HLA-B27 heavy chains contribute to spontaneous inflammatory disease in B27/human beta(2)-microglobulin (beta(2)m) double transgenic mice with disrupted mouse beta(2)m

MHC class I allele, HLA-B27, is strongly associated with a group of human diseases called spondyloarthropathies. Some of these diseases have an onset after an enteric or genitourinary infection. In the present study, we describe spontaneous disease in HLA-B27 transgenic mice where endogenous beta(2)-microglobulin (beta(2)m) gene was replaced with transgenic human beta(2)m gene.

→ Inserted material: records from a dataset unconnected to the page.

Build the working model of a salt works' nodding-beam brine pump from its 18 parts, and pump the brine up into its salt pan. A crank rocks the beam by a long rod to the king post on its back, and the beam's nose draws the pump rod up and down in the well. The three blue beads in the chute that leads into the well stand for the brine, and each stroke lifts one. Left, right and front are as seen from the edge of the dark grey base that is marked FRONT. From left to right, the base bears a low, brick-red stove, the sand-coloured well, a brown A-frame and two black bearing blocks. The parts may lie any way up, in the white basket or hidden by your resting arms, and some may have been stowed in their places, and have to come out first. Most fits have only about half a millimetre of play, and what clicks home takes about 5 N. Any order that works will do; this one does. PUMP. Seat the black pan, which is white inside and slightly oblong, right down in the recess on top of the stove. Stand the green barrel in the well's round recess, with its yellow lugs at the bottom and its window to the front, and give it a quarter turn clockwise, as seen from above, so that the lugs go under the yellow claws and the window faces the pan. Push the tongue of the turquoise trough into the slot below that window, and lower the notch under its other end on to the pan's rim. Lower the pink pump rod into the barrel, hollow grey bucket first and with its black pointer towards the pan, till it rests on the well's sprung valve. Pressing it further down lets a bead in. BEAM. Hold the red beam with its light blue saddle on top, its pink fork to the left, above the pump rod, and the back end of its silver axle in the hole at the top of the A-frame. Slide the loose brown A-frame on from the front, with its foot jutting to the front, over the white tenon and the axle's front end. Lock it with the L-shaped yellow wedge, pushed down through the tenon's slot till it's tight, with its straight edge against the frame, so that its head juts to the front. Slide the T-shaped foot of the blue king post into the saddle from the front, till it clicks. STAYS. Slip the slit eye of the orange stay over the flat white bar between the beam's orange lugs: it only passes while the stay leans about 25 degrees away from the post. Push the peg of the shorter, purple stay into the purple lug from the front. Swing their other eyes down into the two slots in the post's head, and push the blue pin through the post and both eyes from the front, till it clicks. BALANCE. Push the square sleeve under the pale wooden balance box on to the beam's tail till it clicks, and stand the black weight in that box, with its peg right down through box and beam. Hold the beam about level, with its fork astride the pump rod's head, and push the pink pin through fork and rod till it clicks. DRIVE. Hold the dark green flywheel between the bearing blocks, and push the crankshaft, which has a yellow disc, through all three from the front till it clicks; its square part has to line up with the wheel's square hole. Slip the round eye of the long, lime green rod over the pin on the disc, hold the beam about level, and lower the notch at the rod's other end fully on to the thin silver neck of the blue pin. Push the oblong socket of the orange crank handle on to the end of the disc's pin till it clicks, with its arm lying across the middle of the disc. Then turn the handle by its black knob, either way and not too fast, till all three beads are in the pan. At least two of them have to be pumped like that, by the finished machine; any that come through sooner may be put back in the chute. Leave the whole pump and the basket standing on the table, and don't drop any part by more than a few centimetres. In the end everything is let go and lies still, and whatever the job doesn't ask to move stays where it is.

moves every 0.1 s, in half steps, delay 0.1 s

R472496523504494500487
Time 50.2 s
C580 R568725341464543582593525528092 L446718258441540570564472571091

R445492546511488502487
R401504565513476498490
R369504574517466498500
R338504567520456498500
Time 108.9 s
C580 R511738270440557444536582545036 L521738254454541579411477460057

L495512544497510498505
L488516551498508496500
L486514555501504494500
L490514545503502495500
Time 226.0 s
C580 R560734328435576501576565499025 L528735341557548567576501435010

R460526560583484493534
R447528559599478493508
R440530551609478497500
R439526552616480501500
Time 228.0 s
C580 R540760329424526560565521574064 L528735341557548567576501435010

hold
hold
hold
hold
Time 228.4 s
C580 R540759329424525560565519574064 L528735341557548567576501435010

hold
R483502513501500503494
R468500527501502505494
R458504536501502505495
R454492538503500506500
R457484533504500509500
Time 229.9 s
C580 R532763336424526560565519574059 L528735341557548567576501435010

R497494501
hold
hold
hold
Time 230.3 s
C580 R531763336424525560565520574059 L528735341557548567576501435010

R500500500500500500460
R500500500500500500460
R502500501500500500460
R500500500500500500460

These mice showed cell surface expression of HLA-B27 similar to that of human peripheral blood mononuclear cells, In addition, free heavy chains (HCs) of HLA-B27 were also expressed on thymic epithelium and on a subpopulation of B27-expressing PBLs, These mice developed spontaneous arthritis and nail changes in the rear paws, Arthritis occurred primarily in male animals and only when mice were transferred from the pathogen-free barrier facility to the conventional area, Transgenic mice expressing HLA-B27 with mouse beta(2)m have undetectable levels of free HCs on the cell surface and do not develop arthritis. In vivo treatment with anti-HC-specific antibody delayed the onset of disease, Our data demonstrate specific involvement of HLA-B27 'free' HCB in the disease process.